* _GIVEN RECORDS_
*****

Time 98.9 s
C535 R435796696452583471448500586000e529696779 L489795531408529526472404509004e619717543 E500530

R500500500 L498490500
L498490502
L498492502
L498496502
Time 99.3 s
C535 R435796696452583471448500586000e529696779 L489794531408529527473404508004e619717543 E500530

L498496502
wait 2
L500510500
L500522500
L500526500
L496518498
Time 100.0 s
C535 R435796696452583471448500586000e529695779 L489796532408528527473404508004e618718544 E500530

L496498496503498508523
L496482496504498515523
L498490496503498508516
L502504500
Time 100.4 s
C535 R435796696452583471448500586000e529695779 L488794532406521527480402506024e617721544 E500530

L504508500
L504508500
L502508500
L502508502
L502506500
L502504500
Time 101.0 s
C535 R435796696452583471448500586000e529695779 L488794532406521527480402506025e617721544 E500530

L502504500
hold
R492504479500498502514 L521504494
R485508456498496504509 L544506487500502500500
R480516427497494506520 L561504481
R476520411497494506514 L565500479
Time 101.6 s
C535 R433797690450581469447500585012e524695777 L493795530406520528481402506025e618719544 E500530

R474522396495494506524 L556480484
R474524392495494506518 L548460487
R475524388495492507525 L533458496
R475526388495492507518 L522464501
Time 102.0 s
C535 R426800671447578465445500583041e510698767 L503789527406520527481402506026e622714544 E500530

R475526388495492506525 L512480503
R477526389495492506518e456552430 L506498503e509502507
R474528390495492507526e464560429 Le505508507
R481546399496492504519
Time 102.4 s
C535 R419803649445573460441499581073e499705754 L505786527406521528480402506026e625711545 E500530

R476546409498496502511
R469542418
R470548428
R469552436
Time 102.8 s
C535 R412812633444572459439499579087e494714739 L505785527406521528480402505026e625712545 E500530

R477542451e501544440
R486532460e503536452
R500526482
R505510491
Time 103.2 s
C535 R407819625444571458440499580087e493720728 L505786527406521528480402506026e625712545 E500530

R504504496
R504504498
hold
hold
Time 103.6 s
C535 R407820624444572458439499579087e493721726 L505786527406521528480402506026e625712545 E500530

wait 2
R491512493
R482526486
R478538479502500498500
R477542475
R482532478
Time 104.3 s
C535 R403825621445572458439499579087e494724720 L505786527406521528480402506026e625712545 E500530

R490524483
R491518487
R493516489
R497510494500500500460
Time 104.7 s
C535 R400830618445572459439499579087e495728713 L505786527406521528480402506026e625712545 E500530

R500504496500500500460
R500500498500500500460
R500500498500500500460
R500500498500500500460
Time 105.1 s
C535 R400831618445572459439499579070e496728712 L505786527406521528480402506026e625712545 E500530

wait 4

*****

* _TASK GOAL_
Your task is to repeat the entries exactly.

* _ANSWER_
Time 98.9 s
C535 R435796696452583471448500586000e529696779 L489795531408529526472404509004e619717543 E500530

R500500500 L498490500
L498490502
L498492502
L498496502
Time 99.3 s
C535 R435796696452583471448500586000e529696779 L489794531408529527473404508004e619717543 E500530

L498496502
wait 2
L500510500
L500522500
L500526500
L496518498
Time 100.0 s
C535 R435796696452583471448500586000e529695779 L489796532408528527473404508004e618718544 E500530

L496498496503498508523
L496482496504498515523
L498490496503498508516
L502504500
Time 100.4 s
C535 R435796696452583471448500586000e529695779 L488794532406521527480402506024e617721544 E500530

L504508500
L504508500
L502508500
L502508502
L502506500
L502504500
Time 101.0 s
C535 R435796696452583471448500586000e529695779 L488794532406521527480402506025e617721544 E500530

L502504500
hold
R492504479500498502514 L521504494
R485508456498496504509 L544506487500502500500
R480516427497494506520 L561504481
R476520411497494506514 L565500479
Time 101.6 s
C535 R433797690450581469447500585012e524695777 L493795530406520528481402506025e618719544 E500530

R474522396495494506524 L556480484
R474524392495494506518 L548460487
R475524388495492507525 L533458496
R475526388495492507518 L522464501
Time 102.0 s
C535 R426800671447578465445500583041e510698767 L503789527406520527481402506026e622714544 E500530

R475526388495492506525 L512480503
R477526389495492506518e456552430 L506498503e509502507
R474528390495492507526e464560429 Le505508507
R481546399496492504519
Time 102.4 s
C535 R419803649445573460441499581073e499705754 L505786527406521528480402506026e625711545 E500530

R476546409498496502511
R469542418
R470548428
R469552436
Time 102.8 s
C535 R412812633444572459439499579087e494714739 L505785527406521528480402505026e625712545 E500530

R477542451e501544440
R486532460e503536452
R500526482
R505510491
Time 103.2 s
C535 R407819625444571458440499580087e493720728 L505786527406521528480402506026e625712545 E500530

R504504496
R504504498
hold
hold
Time 103.6 s
C535 R407820624444572458439499579087e493721726 L505786527406521528480402506026e625712545 E500530

wait 2
R491512493
R482526486
R478538479502500498500
R477542475
R482532478
Time 104.3 s
C535 R403825621445572458439499579087e494724720 L505786527406521528480402506026e625712545 E500530

R490524483
R491518487
R493516489
R497510494500500500460
Time 104.7 s
C535 R400830618445572459439499579087e495728713 L505786527406521528480402506026e625712545 E500530

R500504496500500500460
R500500498500500500460
R500500498500500500460
R500500498500500500460
Time 105.1 s
C535 R400831618445572459439499579070e496728712 L505786527406521528480402506026e625712545 E500530

wait 4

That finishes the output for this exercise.